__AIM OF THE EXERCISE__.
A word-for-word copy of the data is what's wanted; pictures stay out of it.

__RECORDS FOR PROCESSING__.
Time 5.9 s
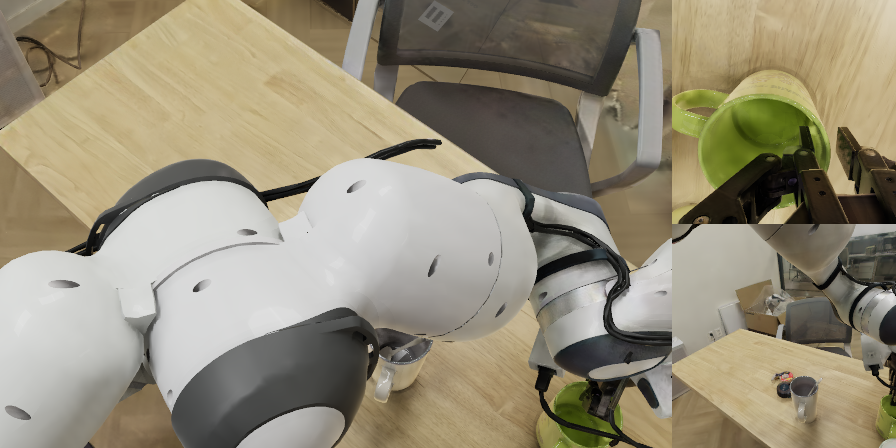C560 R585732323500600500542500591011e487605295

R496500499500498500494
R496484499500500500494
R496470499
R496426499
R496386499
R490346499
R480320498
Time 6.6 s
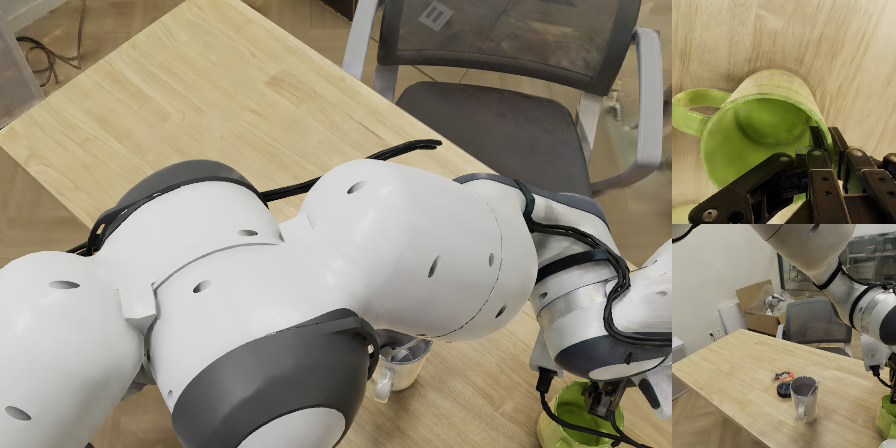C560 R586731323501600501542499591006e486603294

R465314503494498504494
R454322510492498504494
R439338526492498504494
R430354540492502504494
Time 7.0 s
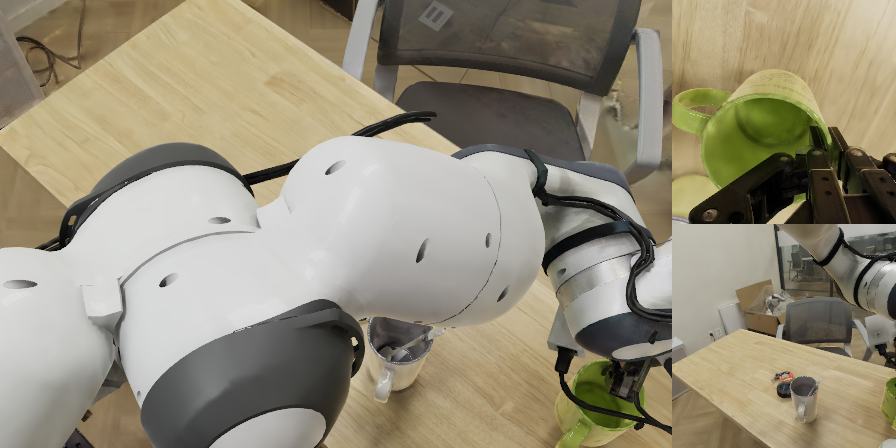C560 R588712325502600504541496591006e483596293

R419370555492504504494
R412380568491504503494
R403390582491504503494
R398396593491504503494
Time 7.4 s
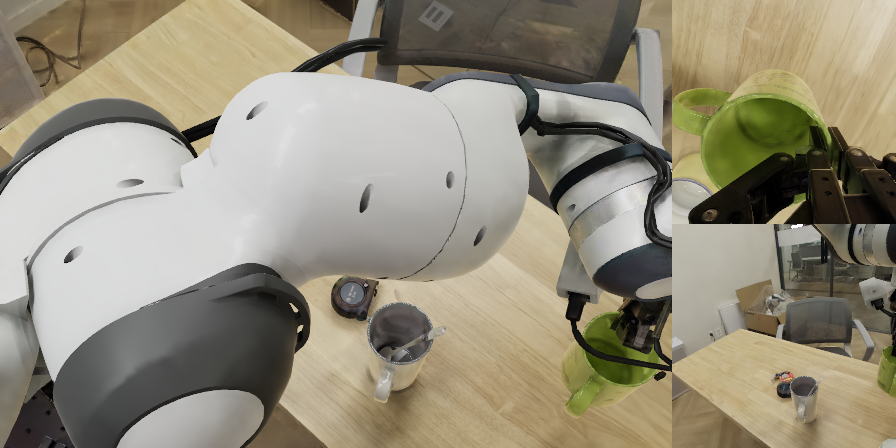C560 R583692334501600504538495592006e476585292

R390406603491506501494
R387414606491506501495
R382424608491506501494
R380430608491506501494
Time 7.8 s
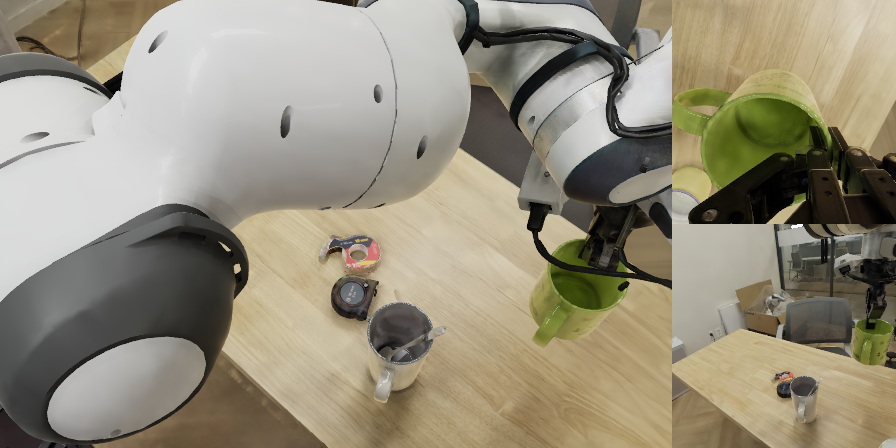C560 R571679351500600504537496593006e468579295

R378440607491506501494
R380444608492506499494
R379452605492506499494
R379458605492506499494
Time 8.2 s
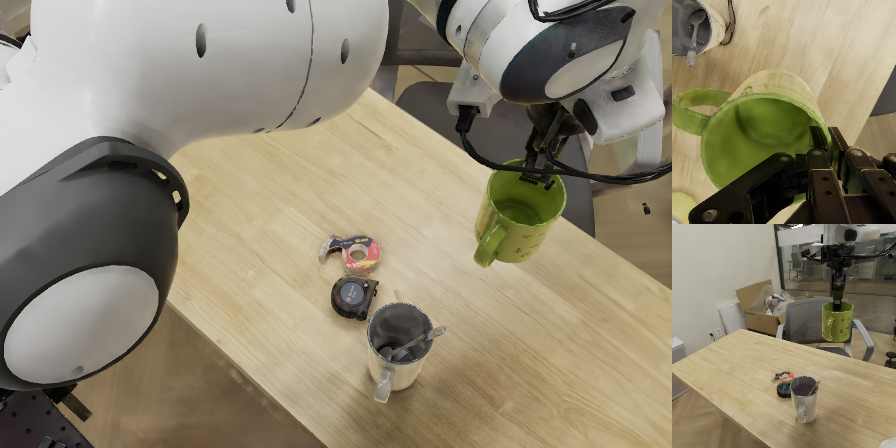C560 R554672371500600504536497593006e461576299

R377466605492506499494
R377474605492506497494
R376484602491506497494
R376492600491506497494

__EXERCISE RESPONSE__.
Time 5.9 s
C560 R585732323500600500542500591011e487605295

R496500499500498500494
R496484499500500500494
R496470499
R496426499
R496386499
R490346499
R480320498
Time 6.6 s
C560 R586731323501600501542499591006e486603294

R465314503494498504494
R454322510492498504494
R439338526492498504494
R430354540492502504494
Time 7.0 s
C560 R588712325502600504541496591006e483596293

R419370555492504504494
R412380568491504503494
R403390582491504503494
R398396593491504503494
Time 7.4 s
C560 R583692334501600504538495592006e476585292

R390406603491506501494
R387414606491506501495
R382424608491506501494
R380430608491506501494
Time 7.8 s
C560 R571679351500600504537496593006e468579295

R378440607491506501494
R380444608492506499494
R379452605492506499494
R379458605492506499494
Time 8.2 s
C560 R554672371500600504536497593006e461576299

R377466605492506499494
R377474605492506497494
R376484602491506497494
R376492600491506497494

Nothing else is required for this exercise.